Theresa May non è il leader del futuro della Gran Bretagna. E’ solo l’unico birillo rimasto in piedi dopo il passaggio della valanga Brexit. E’ certamente una politica rispettata, forte, è quella che per più tempo è rimasta sulla poltrona di ministro degli Interni, non è lì dove è arrivata per un caso. Probabilmente è la persona a cui David Cameron più di altre può aver pensato di lasciare le chiavi di Downing street, ma non è la figlia, o la madre, di un progetto politico. Tanto che, seppur molto tiepida, è stata una sostenitrice del Remain. Rappresenta il cuore dei Tory, e la sua ascesa riflette il profondo istinto dei conservatori di mettere la sopravvivenza del partito sopra ogni cosa.
Ora deve gestire la fase più difficile del suo Paese da molti decenni a questa parte. Mercoledì 13 diventerà primo ministro, e dovrà innanzitutto rimarginare la ferita profonda e trasversale che si è creata nella politica e tra i cittadini. Dovrà trovare la maniera di far marciare unito un grande Paese che forse mai prima d’ora si era così diviso. Con un rischio di spaccatura che dopo secoli mette in discussione anche la permanenza di Scozia e Nord Irlanda nel Regno Unito. Promette che le cose andranno meglio al termine del processo Brexit, una promessa condivisibile, solo che viene da qualcuno che questo processo non lo avrebbe voluto. Sono i salti mortali della politica, non accadono solo in Gran Bretagna.
Theresa May è anche lei una donna, come lo era Margaret Thatcher, anche lei chiamata a salvare la Patria in un momento difficile. Non è una cosa che ha un significato politico, ma è comunque un fatto che non si può non notare. May è l’ancora di salvezza che il regno ha trovato e alla quale ora tutti si aggrappano. Il percorso che farà sarà molto difficile, non è chiaro a nessuno, neanche a lei, e in pochi credono che nei prossimi due anni questo cammino non debba essere interrotto (o anche rilanciato) da elezioni politiche anticipate. Che lei, ora, certamente vorrebbe evitare.

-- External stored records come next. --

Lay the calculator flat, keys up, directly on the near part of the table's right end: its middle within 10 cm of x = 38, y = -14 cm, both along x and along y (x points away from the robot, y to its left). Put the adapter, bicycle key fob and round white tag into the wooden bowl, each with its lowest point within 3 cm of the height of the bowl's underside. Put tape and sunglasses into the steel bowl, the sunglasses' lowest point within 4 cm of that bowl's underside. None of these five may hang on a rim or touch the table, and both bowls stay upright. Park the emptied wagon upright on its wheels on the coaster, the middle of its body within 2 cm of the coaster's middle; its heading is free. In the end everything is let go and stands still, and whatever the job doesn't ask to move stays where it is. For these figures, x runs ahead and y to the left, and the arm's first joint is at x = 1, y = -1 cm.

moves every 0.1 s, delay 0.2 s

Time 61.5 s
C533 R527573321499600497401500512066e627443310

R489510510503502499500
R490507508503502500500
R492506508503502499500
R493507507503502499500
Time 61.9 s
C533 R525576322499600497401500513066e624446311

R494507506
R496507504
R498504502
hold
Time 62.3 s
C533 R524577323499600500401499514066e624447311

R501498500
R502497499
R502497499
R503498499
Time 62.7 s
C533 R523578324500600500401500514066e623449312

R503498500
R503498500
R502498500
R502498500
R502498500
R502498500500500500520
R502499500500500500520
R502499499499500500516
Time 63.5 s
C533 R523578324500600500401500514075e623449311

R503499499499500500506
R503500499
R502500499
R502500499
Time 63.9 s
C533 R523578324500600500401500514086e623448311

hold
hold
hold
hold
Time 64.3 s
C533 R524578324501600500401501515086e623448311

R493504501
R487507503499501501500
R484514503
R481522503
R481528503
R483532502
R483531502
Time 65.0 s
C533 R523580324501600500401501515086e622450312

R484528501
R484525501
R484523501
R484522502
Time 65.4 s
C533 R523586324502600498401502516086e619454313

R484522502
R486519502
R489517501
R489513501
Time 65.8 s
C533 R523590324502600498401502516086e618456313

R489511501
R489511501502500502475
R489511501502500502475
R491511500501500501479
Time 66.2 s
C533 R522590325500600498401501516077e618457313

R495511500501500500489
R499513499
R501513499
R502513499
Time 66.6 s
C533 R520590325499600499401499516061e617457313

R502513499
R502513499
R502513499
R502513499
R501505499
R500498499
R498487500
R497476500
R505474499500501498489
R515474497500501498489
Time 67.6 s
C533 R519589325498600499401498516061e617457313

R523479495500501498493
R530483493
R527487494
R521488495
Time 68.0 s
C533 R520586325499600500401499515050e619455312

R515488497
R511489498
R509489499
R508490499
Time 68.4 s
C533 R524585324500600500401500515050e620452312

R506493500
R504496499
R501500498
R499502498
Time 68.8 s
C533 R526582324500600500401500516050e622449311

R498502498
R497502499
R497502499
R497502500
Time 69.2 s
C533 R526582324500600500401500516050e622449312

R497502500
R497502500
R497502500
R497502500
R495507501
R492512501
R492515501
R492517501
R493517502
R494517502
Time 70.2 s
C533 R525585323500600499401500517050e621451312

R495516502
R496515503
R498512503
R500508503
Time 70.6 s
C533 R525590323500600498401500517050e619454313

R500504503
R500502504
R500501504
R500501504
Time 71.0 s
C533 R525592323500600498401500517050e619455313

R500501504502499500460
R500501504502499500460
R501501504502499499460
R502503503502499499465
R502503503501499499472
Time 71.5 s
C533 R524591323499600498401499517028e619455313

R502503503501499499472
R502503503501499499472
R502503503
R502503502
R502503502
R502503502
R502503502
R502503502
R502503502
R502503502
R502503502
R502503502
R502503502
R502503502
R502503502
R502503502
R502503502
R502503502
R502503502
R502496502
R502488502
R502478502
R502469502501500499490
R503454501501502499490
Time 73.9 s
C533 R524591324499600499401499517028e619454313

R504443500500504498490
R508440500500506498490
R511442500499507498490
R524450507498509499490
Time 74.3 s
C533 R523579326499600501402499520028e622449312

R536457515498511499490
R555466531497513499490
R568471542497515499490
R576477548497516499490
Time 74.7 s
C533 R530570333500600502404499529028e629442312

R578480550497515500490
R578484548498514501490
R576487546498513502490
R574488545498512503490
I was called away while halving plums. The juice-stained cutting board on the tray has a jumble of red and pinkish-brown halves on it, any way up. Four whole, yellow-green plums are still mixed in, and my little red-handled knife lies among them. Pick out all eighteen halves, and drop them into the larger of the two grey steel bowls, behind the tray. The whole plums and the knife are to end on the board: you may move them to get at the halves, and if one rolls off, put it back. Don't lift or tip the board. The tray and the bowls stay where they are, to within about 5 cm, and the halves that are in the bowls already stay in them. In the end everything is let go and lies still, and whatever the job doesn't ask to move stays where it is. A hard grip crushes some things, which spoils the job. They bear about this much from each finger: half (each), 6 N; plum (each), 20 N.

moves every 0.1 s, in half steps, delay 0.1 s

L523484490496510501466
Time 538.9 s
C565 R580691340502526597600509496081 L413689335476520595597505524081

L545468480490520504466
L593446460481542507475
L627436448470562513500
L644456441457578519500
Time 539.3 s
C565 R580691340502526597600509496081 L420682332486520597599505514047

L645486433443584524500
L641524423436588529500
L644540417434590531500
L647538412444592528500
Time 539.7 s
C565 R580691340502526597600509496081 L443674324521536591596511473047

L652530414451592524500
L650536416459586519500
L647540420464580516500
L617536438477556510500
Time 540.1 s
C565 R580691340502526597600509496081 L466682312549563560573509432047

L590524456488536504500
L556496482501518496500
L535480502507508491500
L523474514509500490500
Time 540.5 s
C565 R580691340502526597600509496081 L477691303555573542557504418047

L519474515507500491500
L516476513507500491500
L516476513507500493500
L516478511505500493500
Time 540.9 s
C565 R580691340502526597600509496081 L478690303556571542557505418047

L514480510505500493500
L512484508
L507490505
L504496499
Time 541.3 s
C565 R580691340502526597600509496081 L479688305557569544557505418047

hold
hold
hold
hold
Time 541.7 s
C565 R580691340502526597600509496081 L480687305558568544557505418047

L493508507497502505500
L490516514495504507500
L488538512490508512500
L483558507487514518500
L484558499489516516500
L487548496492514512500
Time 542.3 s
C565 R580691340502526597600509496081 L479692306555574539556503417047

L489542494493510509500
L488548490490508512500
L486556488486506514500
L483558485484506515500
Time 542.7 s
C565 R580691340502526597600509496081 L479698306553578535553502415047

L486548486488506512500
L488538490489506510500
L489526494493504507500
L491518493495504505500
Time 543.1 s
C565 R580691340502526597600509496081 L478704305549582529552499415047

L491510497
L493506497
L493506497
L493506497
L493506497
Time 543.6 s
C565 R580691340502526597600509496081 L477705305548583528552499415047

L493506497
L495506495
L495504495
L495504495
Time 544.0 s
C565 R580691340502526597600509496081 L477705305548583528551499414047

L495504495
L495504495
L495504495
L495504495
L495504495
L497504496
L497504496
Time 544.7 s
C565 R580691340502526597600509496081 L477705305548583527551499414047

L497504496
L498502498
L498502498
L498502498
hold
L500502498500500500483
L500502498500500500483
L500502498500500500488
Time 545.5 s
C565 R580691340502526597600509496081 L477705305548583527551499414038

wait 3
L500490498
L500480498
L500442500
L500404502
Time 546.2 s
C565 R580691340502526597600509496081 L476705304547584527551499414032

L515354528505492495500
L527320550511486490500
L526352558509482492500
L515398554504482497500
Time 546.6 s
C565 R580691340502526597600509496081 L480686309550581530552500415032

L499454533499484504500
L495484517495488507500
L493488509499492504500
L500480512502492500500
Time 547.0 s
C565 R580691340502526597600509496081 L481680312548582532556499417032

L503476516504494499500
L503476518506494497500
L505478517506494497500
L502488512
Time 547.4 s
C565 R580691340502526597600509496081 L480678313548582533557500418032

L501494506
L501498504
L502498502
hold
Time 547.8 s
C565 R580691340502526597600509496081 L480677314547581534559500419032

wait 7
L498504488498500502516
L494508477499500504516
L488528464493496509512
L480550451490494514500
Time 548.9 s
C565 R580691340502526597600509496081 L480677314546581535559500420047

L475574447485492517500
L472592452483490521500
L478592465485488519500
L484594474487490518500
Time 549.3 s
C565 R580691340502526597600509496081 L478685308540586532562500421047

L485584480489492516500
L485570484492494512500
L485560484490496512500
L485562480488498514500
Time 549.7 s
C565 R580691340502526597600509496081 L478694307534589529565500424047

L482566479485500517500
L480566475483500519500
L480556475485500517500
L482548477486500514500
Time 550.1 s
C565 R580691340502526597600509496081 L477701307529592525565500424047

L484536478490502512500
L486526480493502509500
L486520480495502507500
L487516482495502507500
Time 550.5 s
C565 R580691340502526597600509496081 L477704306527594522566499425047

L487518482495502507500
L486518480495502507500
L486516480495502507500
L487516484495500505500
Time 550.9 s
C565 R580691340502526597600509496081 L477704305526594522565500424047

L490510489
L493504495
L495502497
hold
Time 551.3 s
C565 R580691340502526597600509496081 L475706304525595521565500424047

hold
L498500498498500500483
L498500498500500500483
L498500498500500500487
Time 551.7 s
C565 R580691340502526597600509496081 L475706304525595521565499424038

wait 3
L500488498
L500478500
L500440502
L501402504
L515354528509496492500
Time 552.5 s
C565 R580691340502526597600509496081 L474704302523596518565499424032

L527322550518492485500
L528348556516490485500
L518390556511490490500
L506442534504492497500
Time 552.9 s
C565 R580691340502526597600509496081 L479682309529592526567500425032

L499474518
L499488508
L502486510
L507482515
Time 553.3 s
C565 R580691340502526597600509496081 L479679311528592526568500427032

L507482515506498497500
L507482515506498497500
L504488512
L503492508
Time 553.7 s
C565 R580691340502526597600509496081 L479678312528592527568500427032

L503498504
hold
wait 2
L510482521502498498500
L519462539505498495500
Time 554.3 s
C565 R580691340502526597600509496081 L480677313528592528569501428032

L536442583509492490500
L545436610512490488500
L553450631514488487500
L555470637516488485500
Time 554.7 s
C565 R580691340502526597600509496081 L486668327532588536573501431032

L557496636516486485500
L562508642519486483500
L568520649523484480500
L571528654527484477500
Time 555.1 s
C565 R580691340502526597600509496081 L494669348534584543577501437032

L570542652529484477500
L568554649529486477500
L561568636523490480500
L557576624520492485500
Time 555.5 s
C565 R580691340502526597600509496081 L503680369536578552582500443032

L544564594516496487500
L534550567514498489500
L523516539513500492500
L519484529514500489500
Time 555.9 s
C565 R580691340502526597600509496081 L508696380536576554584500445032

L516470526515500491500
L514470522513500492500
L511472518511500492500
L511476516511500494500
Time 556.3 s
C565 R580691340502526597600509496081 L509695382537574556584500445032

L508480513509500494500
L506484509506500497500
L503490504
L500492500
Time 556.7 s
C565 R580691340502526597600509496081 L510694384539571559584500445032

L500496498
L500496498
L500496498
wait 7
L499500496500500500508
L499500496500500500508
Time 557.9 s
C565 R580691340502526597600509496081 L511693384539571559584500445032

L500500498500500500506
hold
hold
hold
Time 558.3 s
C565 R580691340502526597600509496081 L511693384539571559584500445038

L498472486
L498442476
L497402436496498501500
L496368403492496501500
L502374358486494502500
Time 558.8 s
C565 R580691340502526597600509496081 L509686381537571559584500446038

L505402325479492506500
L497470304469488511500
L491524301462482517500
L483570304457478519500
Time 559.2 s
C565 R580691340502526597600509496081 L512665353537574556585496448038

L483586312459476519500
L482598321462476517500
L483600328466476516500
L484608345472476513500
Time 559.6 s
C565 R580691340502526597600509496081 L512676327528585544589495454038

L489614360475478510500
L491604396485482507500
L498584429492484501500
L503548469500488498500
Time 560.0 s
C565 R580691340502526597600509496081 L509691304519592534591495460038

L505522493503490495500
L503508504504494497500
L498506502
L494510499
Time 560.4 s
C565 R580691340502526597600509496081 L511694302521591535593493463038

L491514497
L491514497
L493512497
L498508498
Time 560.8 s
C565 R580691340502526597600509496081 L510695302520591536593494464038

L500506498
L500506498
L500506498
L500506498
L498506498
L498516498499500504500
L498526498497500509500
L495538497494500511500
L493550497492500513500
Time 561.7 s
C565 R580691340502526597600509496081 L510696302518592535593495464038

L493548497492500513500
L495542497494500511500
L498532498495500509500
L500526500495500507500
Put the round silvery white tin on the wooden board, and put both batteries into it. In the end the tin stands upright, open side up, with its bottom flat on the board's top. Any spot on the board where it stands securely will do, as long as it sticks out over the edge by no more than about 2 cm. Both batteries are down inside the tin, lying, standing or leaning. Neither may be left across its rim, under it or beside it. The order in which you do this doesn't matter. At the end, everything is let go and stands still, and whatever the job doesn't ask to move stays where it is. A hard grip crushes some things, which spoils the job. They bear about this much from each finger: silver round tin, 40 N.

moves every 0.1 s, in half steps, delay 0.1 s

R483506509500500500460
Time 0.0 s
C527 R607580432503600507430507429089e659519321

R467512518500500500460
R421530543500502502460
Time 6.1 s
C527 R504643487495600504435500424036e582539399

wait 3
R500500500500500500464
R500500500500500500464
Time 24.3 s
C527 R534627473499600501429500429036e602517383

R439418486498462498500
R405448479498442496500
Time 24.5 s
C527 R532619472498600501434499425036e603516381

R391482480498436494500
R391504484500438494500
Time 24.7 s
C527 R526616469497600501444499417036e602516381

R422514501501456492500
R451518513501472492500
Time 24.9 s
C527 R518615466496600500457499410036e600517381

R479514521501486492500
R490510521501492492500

“Mayday” è il grido di richiesta di aiuto della nave che affonda. E’ una battuta facile richiamarlo oggi che May sta per prendere le redini. Ma è vero che la Gran Bretagna corre dei rischi gravi. Non può affondare, è un grande paese, importante sul piano internazionale, ricco, con una grande storia e una grande rete, ma è anche la prima volta che va contro corrente, che non ha scelto davvero il futuro che si trova davanti, come dimostrano i progressivi abbandoni del ponte di comando da parte dei vincitori del referendum, che hanno rimesso la nave nelle mani di una remainer. La Brexit si farà, è la prima cosa che la futura premier ha detto, e questa è dunque una certezza. Manca tutto il resto, il come, il quando, il cosa verrà dopo.
May dovrà prima di tutto proteggere la piazza finanziaria di Londra, è nelle sue priorità politiche, è una conservatrice che ha seguito tutte le politiche che hanno messo la City davanti a tutto, ma ora più che mai dovrà sforzarsi anche di favorire la pace sociale, dovrà fare il contrario, da questo punto di vista, di quanto ha potuto fare Thatcher, che spezzò il Paese in due, creando quelle sacche di povertà, in particolare nel nord dell’Inghilterra, che oggi hanno votato per il Leave e dove sempre più si sono manifestati fenomeni di insofferenza verso gli stranieri. Stranieri dei quali però la Gran Bretagna ha bisogno, in molti settori produttivi e dei servizi, e dunque la nuova premier dovrà trovare il modo di far accettare una forma di immigrazione a chi invece pensa che il problema sia tutto lì. Dovrà anche trovare il modo di tutelare lo status dei milioni di britannici che vivono in Europa continentale, oggi da concittadini, ma domani da extracomunitari. Sono milioni, votano, e si aspettano protezione. Protezione che costerà una qualche reciprocità per i continentali che vivono nel Regno Unito. Per le aziende sarà lo stesso, per questo popolo di commercianti, come lo ha definito Cameron nel suo discorso di addio, che ora, da solo, si è tirato su delle barriere che gli ex partner non aiuteranno poi tanto a superare.
May day for Britain. E i ventisette che restano nell’Unione sono chiamati al soccorso. Per mille motivi quelli che restano ora pensano che Londra dovrà uscire dall’Unione. Ma non siamo in guerra, abbiamo solo scelto strade diverse che resteranno spesso parallele. Evitiamo che si scontrino.